Debt Consolidation Richmond Va – Get Out Of Debt With A Good Credit Score
Debt Consolidation Richmond Va – How to Choose
Get Out Of Debt With A Good Credit Score
Do you want to get out of debt with a good credit score? Do you think that is even possible? Of course it is!
The best way that you can keep your credit score high as you try to solve your debt situation is through debt consolidation. There are two options that can help you consolidate your debts. Both will give you a single low monthly payment plan that stretches over a longer period. As you commit to the process of either program, you can improve your score even further.
Let us discuss them one by one.
The first is known as a debt consolidation loan. You will apply for a low interest rate loan that is significant enough to pay for all of your debts. You want to use this loan amount to completely pay off the other credit accounts that you owe. That will help eliminate the high interest credit card debts that you have. Personal loans and secured loans are usually given with a lower interest rate. So that will make your monthly payments even lower. This type of debt consolidation will dip your score slightly because of the credit inquiry of the lender when they are trying to determine your creditworthiness. But after that, you can expect that your credit score will go up as you make timely payments on this loan.

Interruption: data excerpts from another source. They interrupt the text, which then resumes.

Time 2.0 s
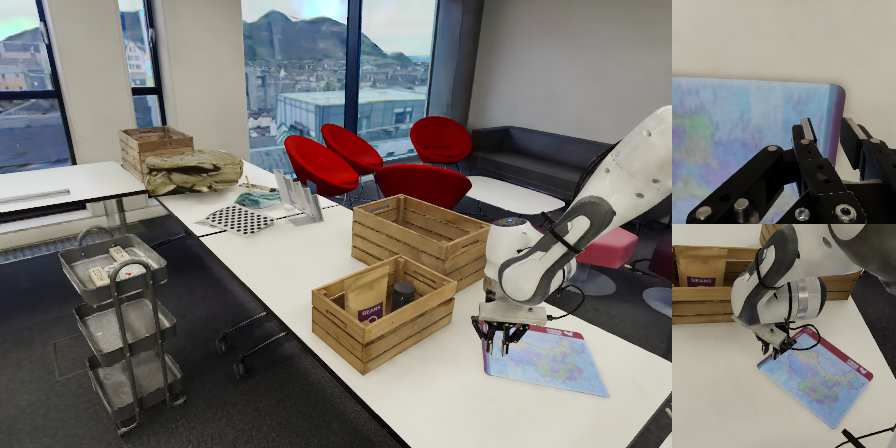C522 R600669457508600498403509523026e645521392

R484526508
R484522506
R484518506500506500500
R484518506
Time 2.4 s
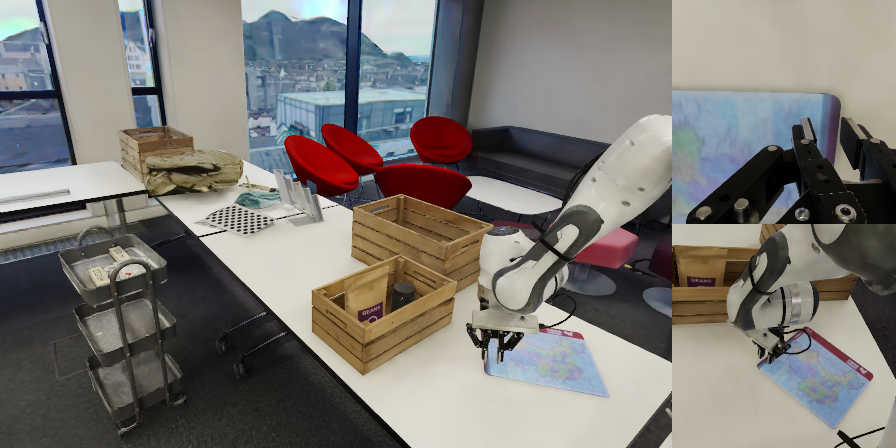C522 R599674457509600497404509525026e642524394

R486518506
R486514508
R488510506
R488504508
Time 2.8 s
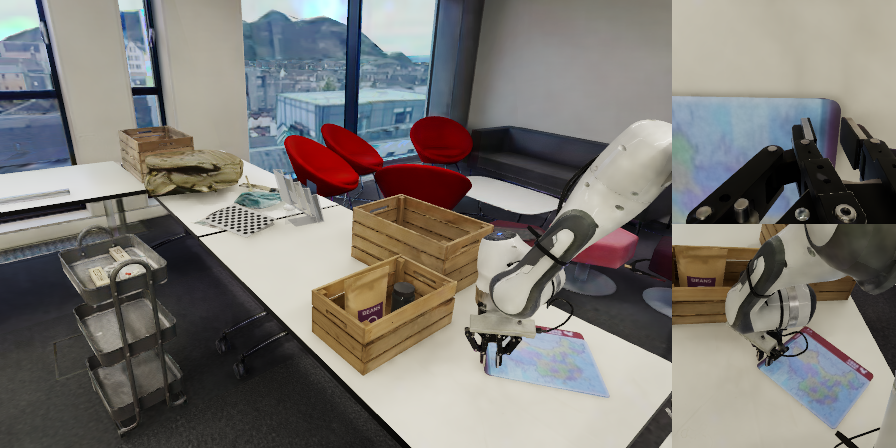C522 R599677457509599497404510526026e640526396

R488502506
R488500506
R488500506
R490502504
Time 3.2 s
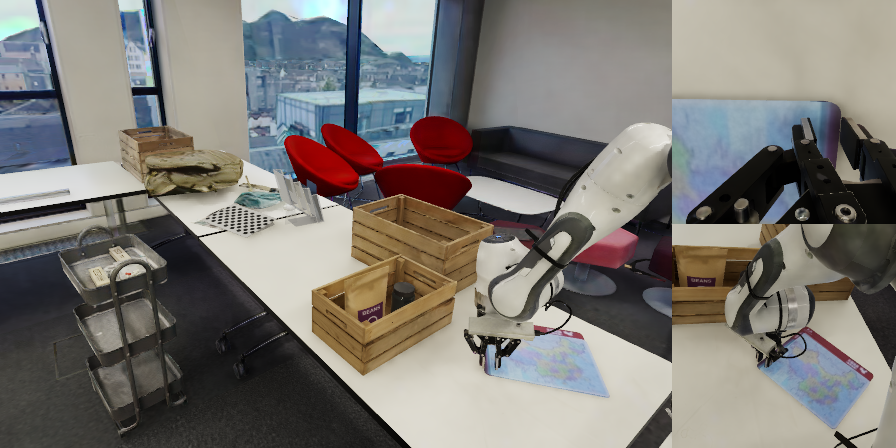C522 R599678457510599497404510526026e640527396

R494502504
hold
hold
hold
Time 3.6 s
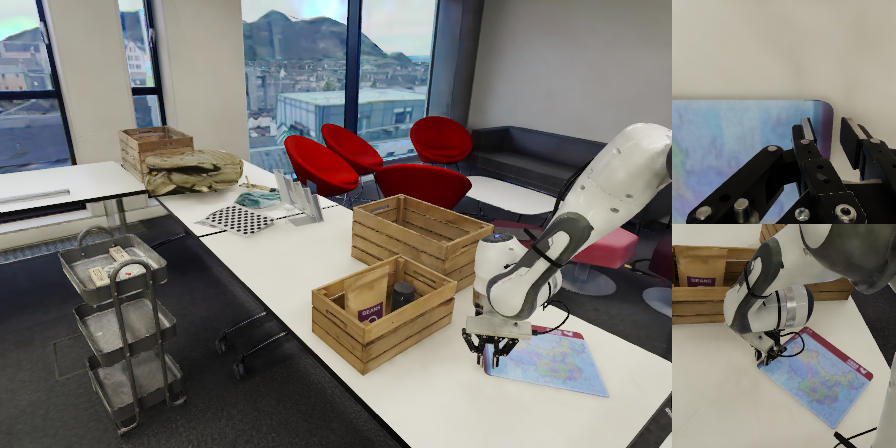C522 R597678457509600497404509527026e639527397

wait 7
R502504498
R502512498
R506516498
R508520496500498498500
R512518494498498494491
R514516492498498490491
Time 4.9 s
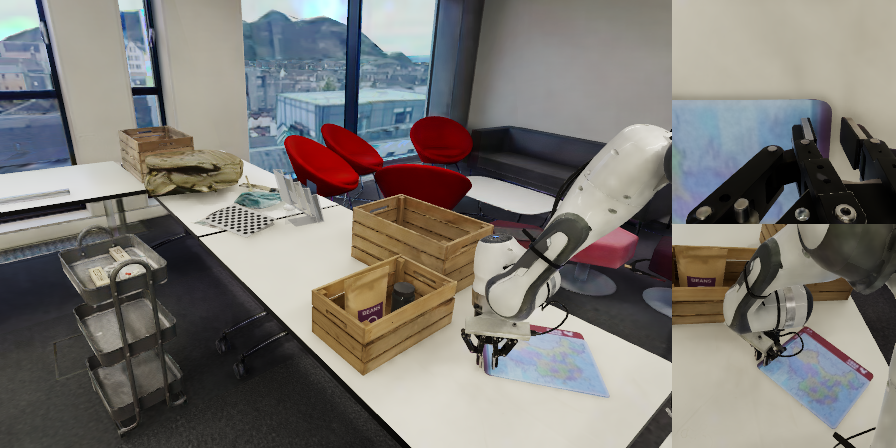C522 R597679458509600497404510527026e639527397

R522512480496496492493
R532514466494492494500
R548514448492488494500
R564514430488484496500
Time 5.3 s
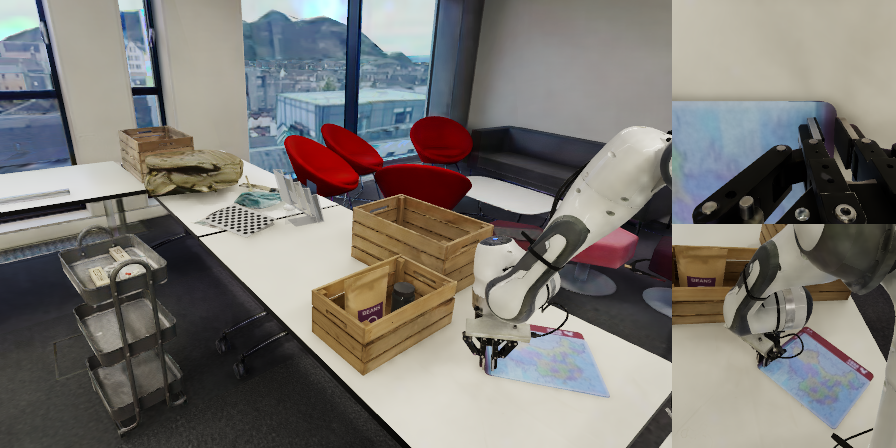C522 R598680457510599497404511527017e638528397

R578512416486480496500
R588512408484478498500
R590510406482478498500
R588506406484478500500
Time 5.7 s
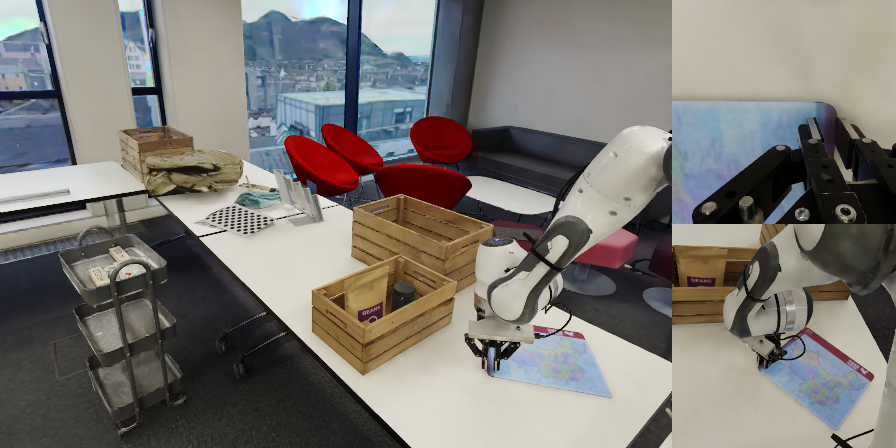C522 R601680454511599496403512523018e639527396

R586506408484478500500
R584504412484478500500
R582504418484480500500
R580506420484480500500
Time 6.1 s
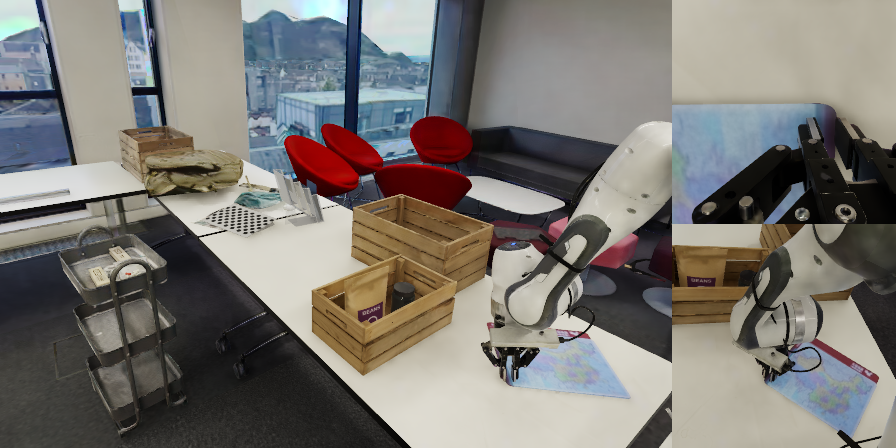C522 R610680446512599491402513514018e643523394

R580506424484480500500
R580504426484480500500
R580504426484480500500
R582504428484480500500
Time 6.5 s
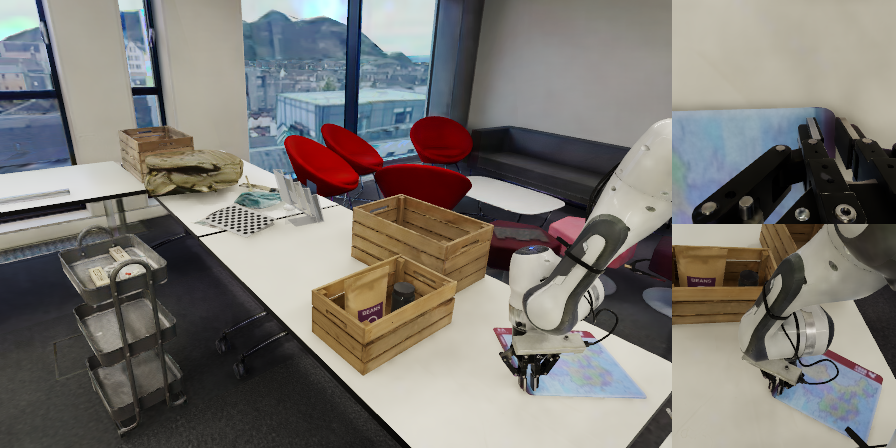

The second option is debt management. It actually begins with credit counseling wherein a credit counselor will analyze your unique financial and debt situation. They will determine if you can qualify for debt management. If you have the right qualifications, you will be asked to enroll in the program. When you accept, you and the counselor will create a debt management plan that contains your proposal for a lower monthly payment plan. There is no debt reduction here. You will be re-distributing your debts over a longer payment term and that makes the lower payments possible. Once the plan is complete, the counselor will send a copy to your creditors and you have to wait for their approval. Once they approve, you can make a single monthly payment to your counselor. They will take charge of disbursing that amount to your various credit accounts.
The reason why debt consolidation will not lower your credit score is because you will still end up paying for all of the debt you owe. Also, the one monthly payment scheme makes it easier for you to monitor your debts. The chances of you being late on payments should be very slim. Since you will not be spending a lot of time tracking your payments, you can divert your concentration on growing your debt payment fund. That way, you can get out of debt a lot faster.